Daniel Hillis and Bran Ferren at Google filed a patent in March of 2010. Normally I don’t spend a lot of time focusing on such matters, but when a patent filing actually mentions MY personal invention, I get a nice smile. That smile gets a little bigger when the patent is actually incorrect!
Specifically, the filing says ‘the system determines a numerical score for each comment ranging from 1 to 5.’ which is actually wrong. Slashdot comments are scored from -1 to 5, but just seeing the Slashdot mention in such a document is awesome.

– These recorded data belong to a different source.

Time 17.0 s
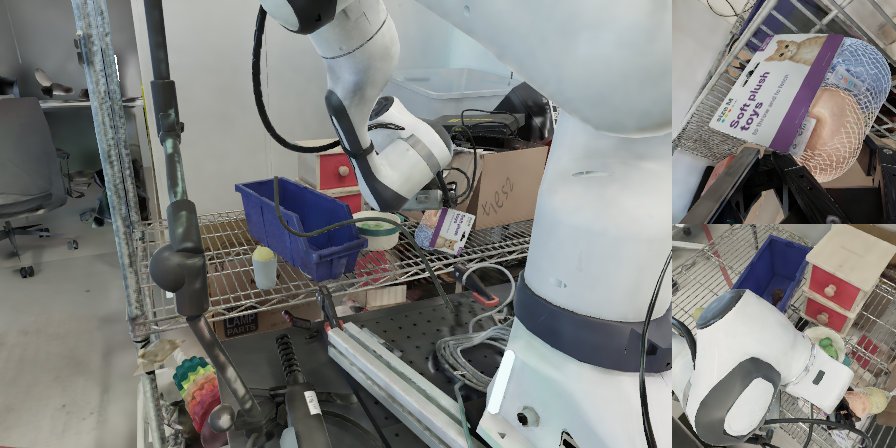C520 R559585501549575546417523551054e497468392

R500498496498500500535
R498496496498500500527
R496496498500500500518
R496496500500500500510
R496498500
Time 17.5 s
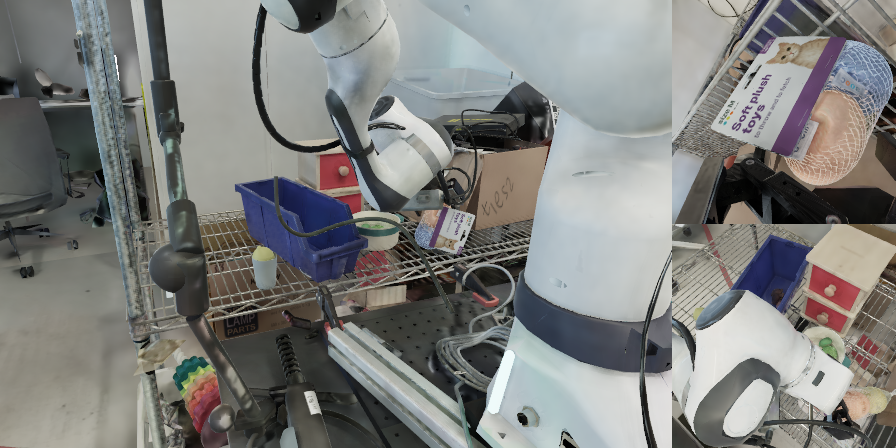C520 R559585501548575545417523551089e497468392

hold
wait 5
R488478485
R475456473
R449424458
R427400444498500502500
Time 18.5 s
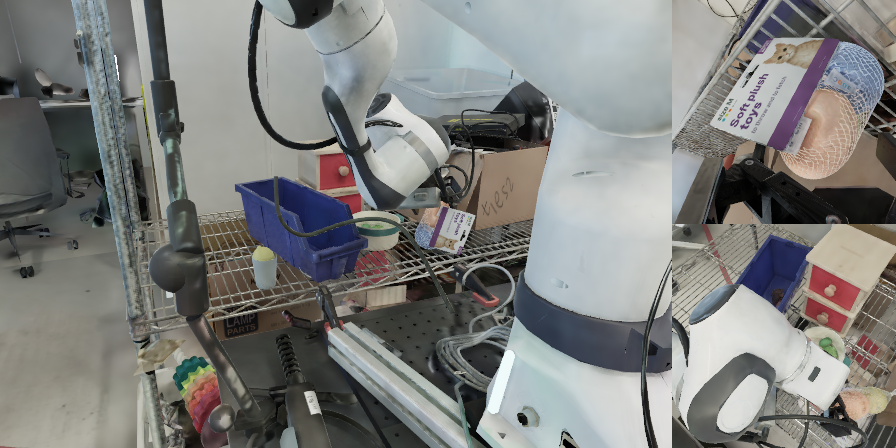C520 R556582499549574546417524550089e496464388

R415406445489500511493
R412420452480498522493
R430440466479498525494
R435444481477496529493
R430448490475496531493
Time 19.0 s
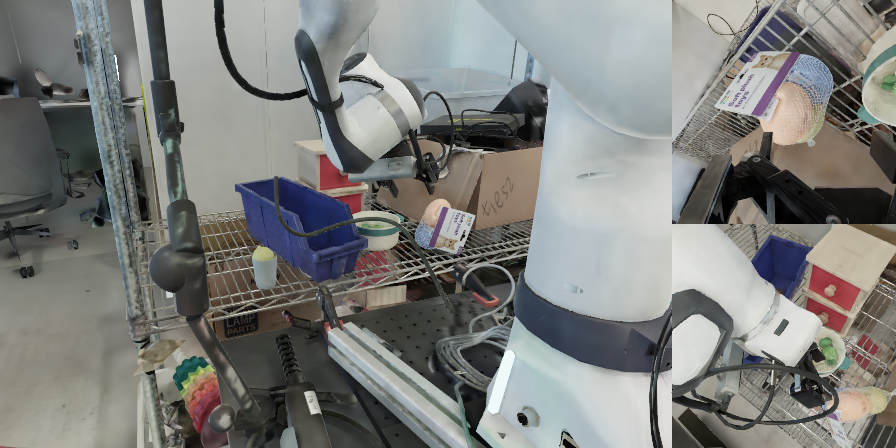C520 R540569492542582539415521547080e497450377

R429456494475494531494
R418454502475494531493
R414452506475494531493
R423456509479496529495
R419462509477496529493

The filing goes on to say “because there is no restriction on the users that may participate, the reliability of the ratings is correspondingly diminished.” In Slashdot’s case, the restrictions on the users are actually fairly complex… You need to create a user account, use it regularly in accordance with certain typical usage patterns, and when granted moderation access, you must use that access reliably in order to continue to get access To say that there is “No Restrictions” is a ludicrous mis-statement in the case of Slashdot at least…. in fact, in order to participate in Slashdot’s moderation system you need to be that most elite of human: A Slashdot User… or at least someone willing to accurately fake it for awhile!
As for the claims of ‘diminished reliability’, that seems pretty speculative to me. We tried a number of variations on our moderation system in the early years, and I found that the most significant factor in diminished reliability was simply to let people have infinite moderation powers all the time. They just get bored and stop, occasionally after getting drunk with undeserved power and abusing others
Ironically enough, the Slashdot TAGGING system might actually be better prior art on this particular patent. It was designed to do a lot of what is described in this filing, although I’ll admit that my ability to read a patent-ese is sub-par.
The Slashdot tagging system was worked out years ago by myself and Jamie McCarthy. It was designed to sort of reach consensus in a community to decide what tags should appear on Slashdot stories. Users have weight within the tagging system… as user #1, I had the maximum weighting, and over time, my weight was distributed to other users who reliably either reinforced or predicted my actions. Essentially a pyramid scheme were I was in effect “Delegating authority to evaluate content”, although in this case the content was 5-15 letter tags and not whole stories. Eventually this information became part of our story selection process. If you’ve ever seen the color coding on stories, that’s a big part of how it all works.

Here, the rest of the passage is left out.